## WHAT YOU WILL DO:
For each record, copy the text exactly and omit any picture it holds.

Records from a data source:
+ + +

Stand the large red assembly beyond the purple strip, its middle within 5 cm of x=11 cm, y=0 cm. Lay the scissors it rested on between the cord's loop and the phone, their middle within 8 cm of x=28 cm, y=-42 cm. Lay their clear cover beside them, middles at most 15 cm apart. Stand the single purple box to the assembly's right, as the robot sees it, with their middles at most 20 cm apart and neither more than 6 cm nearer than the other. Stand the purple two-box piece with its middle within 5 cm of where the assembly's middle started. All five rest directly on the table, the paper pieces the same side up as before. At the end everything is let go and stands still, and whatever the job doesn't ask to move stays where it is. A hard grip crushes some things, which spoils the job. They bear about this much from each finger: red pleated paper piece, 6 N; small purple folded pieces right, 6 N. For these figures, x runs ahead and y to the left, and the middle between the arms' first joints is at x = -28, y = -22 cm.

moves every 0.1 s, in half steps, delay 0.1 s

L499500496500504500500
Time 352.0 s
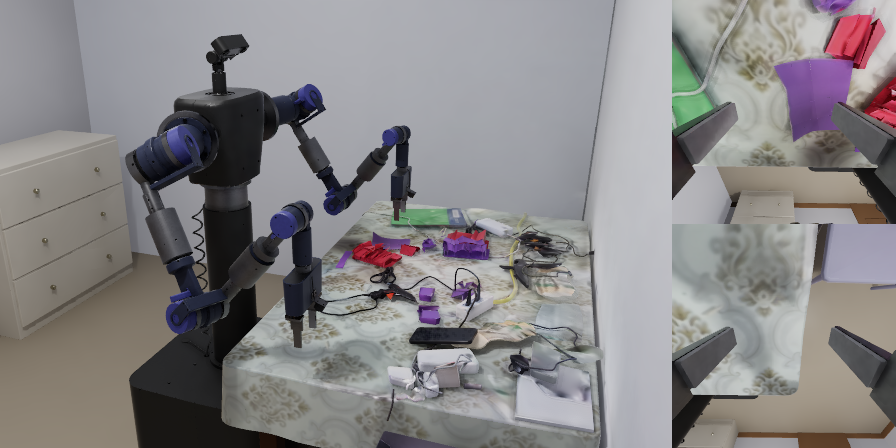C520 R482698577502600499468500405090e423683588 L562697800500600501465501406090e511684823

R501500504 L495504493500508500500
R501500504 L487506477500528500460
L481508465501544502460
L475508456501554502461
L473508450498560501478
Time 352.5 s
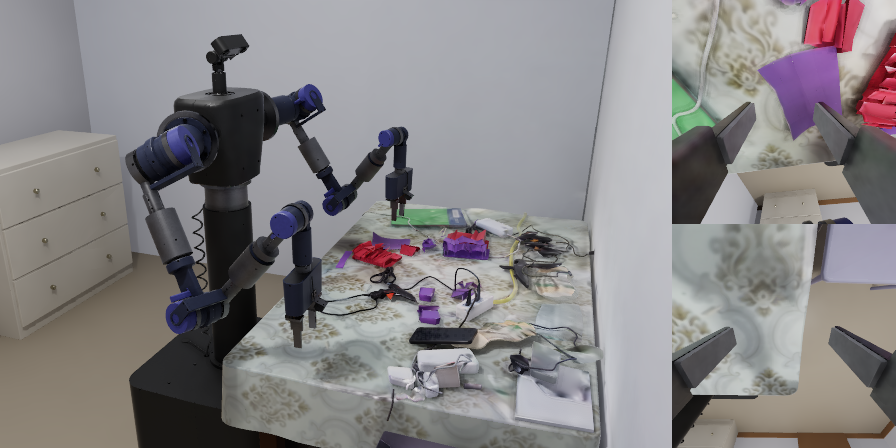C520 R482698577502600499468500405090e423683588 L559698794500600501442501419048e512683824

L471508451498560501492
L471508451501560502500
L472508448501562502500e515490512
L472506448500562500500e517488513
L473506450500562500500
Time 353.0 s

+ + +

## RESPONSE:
Stand the large red assembly beyond the purple strip, its middle within 5 cm of x=11 cm, y=0 cm. Lay the scissors it rested on between the cord's loop and the phone, their middle within 8 cm of x=28 cm, y=-42 cm. Lay their clear cover beside them, middles at most 15 cm apart. Stand the single purple box to the assembly's right, as the robot sees it, with their middles at most 20 cm apart and neither more than 6 cm nearer than the other. Stand the purple two-box piece with its middle within 5 cm of where the assembly's middle started. All five rest directly on the table, the paper pieces the same side up as before. At the end everything is let go and stands still, and whatever the job doesn't ask to move stays where it is. A hard grip crushes some things, which spoils the job. They bear about this much from each finger: red pleated paper piece, 6 N; small purple folded pieces right, 6 N. For these figures, x runs ahead and y to the left, and the middle between the arms' first joints is at x = -28, y = -22 cm.

moves every 0.1 s, in half steps, delay 0.1 s

L499500496500504500500
Time 352.0 s
C520 R482698577502600499468500405090e423683588 L562697800500600501465501406090e511684823

R501500504 L495504493500508500500
R501500504 L487506477500528500460
L481508465501544502460
L475508456501554502461
L473508450498560501478
Time 352.5 s
C520 R482698577502600499468500405090e423683588 L559698794500600501442501419048e512683824

L471508451498560501492
L471508451501560502500
L472508448501562502500e515490512
L472506448500562500500e517488513
L473506450500562500500
Time 353.0 s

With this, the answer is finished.